For centuries, human-dolphin interactions have been largely one-sided. We speak; they squeak. We pretend to understand; they probably don’t. 😊 But Google, in collaboration with Georgia Tech and the Wild Dolphin Project (WDP), is changing the game with DolphinGemma. This AI model is designed to understand and even generate dolphin sounds, turning decades of research into actionable insights.
The WDP has been observing a pod of wild Atlantic spotted dolphins since 1985, amassing a vast collection of audio, video, and behavioral data. DolphinGemma, based on Google’s open Gemma models, processes these sounds using audio tokenizers like SoundStream. Think of it as autocomplete, but for dolphin chatter. The model is lightweight enough to run on a Google Pixel, making field deployment feasible.
This summer, WDP is testing DolphinGemma in the Bahamas using Pixel 9s in waterproof setups.
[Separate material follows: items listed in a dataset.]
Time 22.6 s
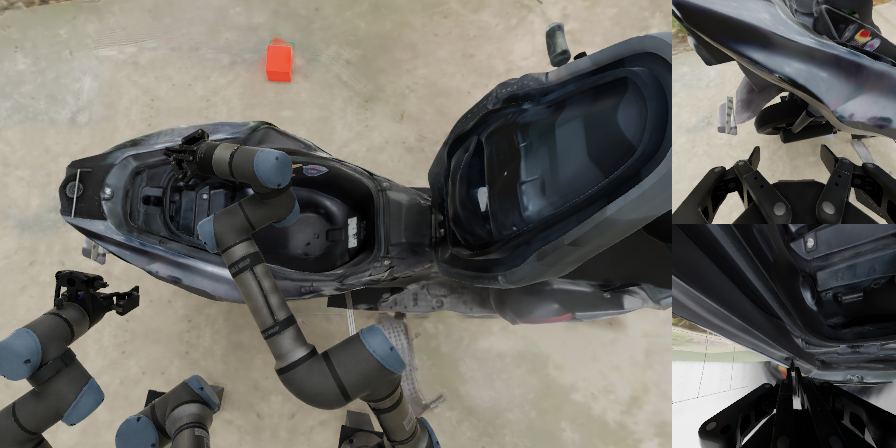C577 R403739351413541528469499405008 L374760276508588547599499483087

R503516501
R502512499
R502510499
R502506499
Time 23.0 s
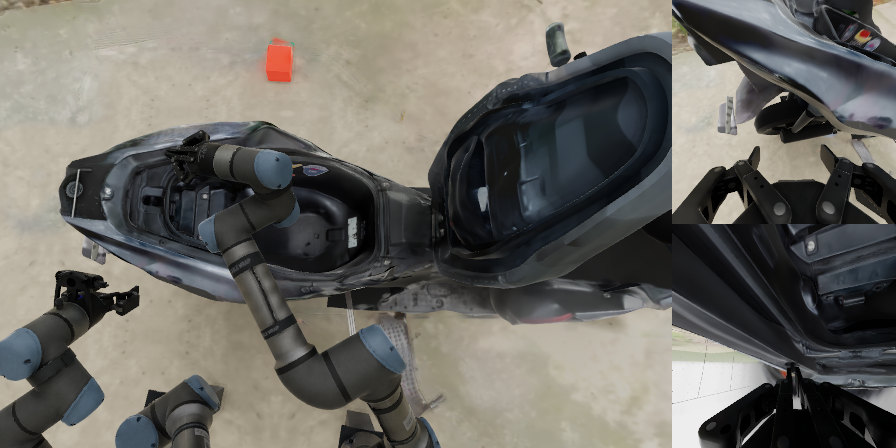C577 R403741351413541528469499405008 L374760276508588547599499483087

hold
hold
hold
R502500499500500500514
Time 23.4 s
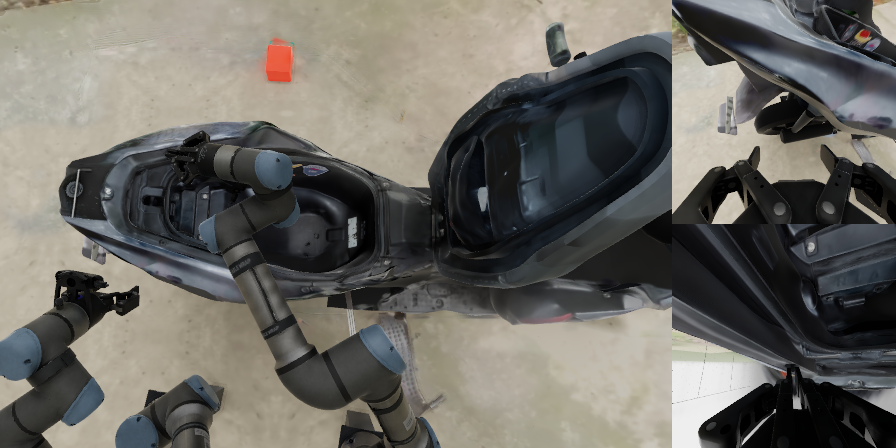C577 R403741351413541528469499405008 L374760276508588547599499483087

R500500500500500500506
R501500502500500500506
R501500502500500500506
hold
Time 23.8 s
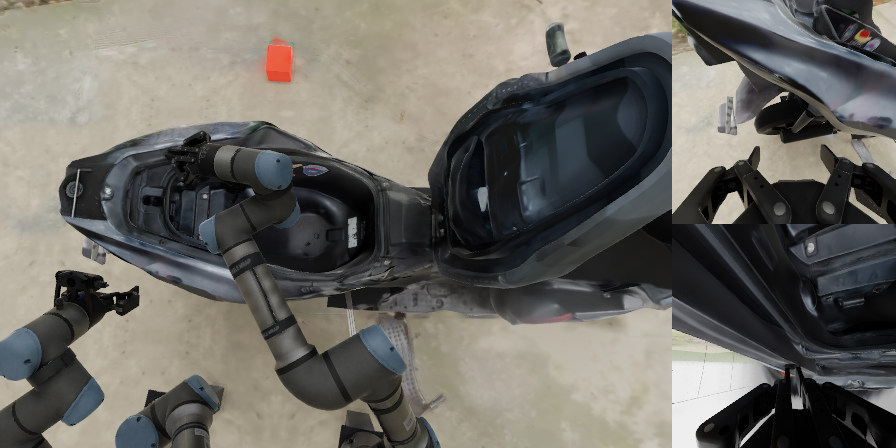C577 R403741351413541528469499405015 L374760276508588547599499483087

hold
The AI listens in real-time, identifying vocal patterns and flagging meaningful sequences. But the goal isn’t just passive listening. The team is also developing CHAT (Cetacean Hearing Augmentation Telemetry), a two-way communication system. CHAT assigns synthetic whistles to objects dolphins like, such as seagrass, and waits to see if dolphins mimic these sounds to request them. It’s like creating a shared language, but with underwater mics.
DolphinGemma doesn’t just analyze sounds post-facto; it predicts upcoming vocalizations, enabling smoother interactions. Imagine a predictive keyboard, but for dolphins. Google plans to open-source DolphinGemma later this year, allowing other researchers to adapt it for different species.
While we’re far from discussing philosophy with dolphins, this tech could revolutionize interspecies communication. And dolphins aren’t the only beneficiaries—similar AI is being used to decode pig emotions. But let’s be honest, dolphins are way more charismatic. Who knows? Maybe someday, you’ll ask a dolphin for directions—just don’t drop your phone.